The COBAC’s improvement of the regulatory framework for banking activities, particularly in combating corruption among credit and microfinance institution officials, as well as the effective independence of the banking supervisor, COBAC, would also contribute to expanding access to credit and reducing its cost, particularly by reducing bad loans. Greater regional and gender diversity among bank managers and staff also contributes to transparent, equitable, more productive, and less risky credit distribution. Faced with various forms of discrimination in credit granting and social inequalities, BEAC leaders should draw inspiration from the American, British, Canadian, and European central banks, which have recently initiated discussions to develop workable solutions.
Governance focused on improving overall well-being
In 2025, the IMF forecasts GDP growth of 6.3% in the West African Economic and Monetary Union (WAEMU) and 2.4% in the CEMAC. The latter continues to face high and persistent poverty rates, resulting from insufficient economic growth, a lack of employment opportunities, and rapid population growth. In 2023, according to the World Bank, approximately 31.1% of the subregion’s population lived on less than USD 2.15 per day. In the WAEMU, this proportion was lower, at 23.4% in 2023.
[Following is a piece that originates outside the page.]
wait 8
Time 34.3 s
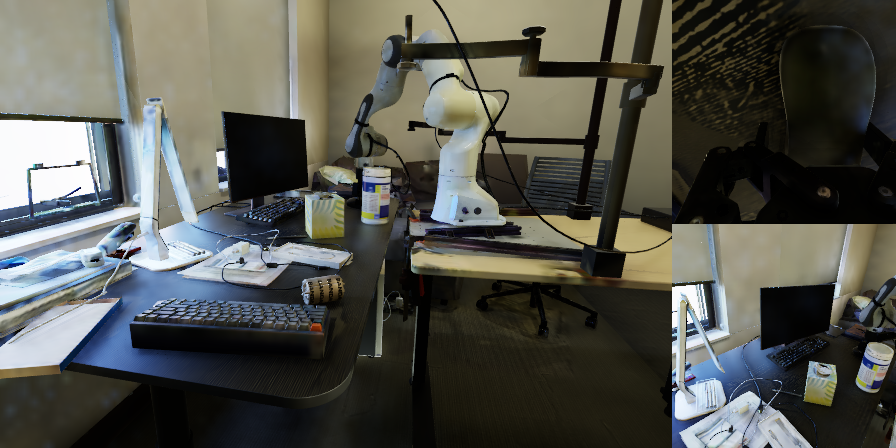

To achieve lasting poverty reduction, refraining from intervening in the prudent but determined development of the financial sector and solutions that stimulate economic growth is unsustainable. It is therefore important to draw the right lessons from the failures of national development banks and the mixed performance of the BDEAC, in which the subregional central bank was or still is a shareholder. These failures stemmed particularly from many institutional failings (politically and ethnically exposed and/or engaged leaders, corruption, dependence on states, etc.).
The BEAC, with revised and more dynamic governance, should facilitate the achievement of this objective by mobilizing adequate human and financial resources, including the amounts currently paid as performance bonuses to managers and members of decision-making bodies. Recently, economists Célestin Monga and Prof. Bruno Bekolo-Ebe have each advocated for the adoption of such an approach in their respective works (African Central Banks and the Challenges of Economic Transformation, African Center for Economic Transformation (2025), and Le Paradoxe des bons resultats de la BEAC, April 2025). Only an inclusive and integrated approach would promote the capture of all the potential available in CEMAC and the appropriate implementation of economic and monetary policies ensuring overall well-being.
In this era of digitalization also proclaimed by the BEAC, between the construction of new agencies with uncertain economic and financial profitability, and the support for initiatives driving the expansion of credit to the economies of CEMAC, there should be no hesitation.